Il me dit que depuis une semaine, il n’a pas aligné ses objets, et qu’il n’y pense presque plus. Par contre, pour la douche, il a essayé d’attendre après le dîner, mais c’était trop pénible pour lui. Je lui signale que c’est un bon début et qu’il ne sert à rien d’aller trop vite, nous y arriverons !
C’est à partir de cette étape que le travail sophrologique a pu vraiment commencer. Ce travail de repérage et de description des sensations au moment de la “crise” puis la désactivation a été pour lui comme pour moi très aidant. Un déclencheur de prise de conscience, pour une meilleure connaissance de lui-même. Et cela n’allait pourtant pas de soi au début. J’ai douté de la pertinence de l’exercice. Amener un enfant vers la sensation désagréable était pour moi une hérésie… Eh bien finalement non !
L'exercice Jacobson
Nous inspirons.
Nous gardons l'air dans nos poumons.
Pendant ce temps, nous contractons une main en nous concentrant sur celle-ci.

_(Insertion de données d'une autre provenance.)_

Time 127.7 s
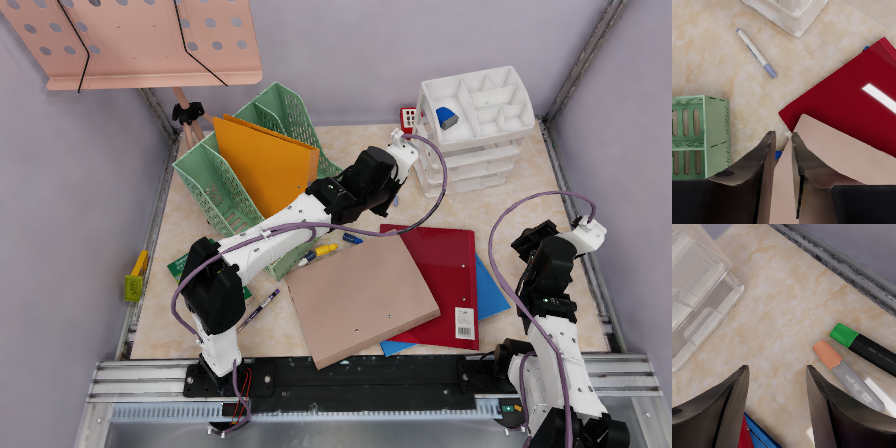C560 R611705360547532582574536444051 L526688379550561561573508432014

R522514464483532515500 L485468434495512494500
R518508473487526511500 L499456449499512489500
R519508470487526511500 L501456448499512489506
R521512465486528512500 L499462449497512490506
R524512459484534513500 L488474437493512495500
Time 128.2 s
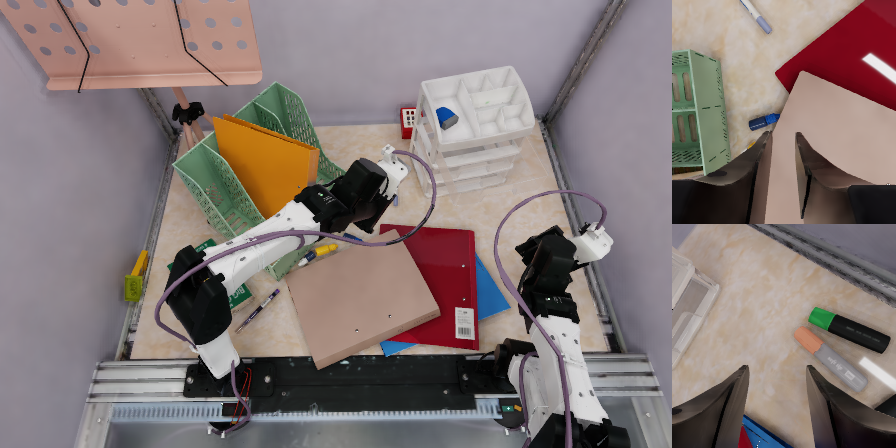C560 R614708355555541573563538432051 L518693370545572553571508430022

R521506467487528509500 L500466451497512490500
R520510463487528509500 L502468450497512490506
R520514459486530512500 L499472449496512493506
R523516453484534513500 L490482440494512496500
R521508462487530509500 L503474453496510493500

Ensuite, nous relâchons en soufflant.
Prise de conscience des sensations dans notre main.
Nous réalisons la même chose avec l'autre main, puis un pied, un bras, une jambe, etc.
Selon l'âge de l'enfant, nous pouvons compliquer en isolant certaines parties du corps et s'amuser.
Pour finir, nous contractons progressivement tout le corps en partant des pieds jusqu'au visage.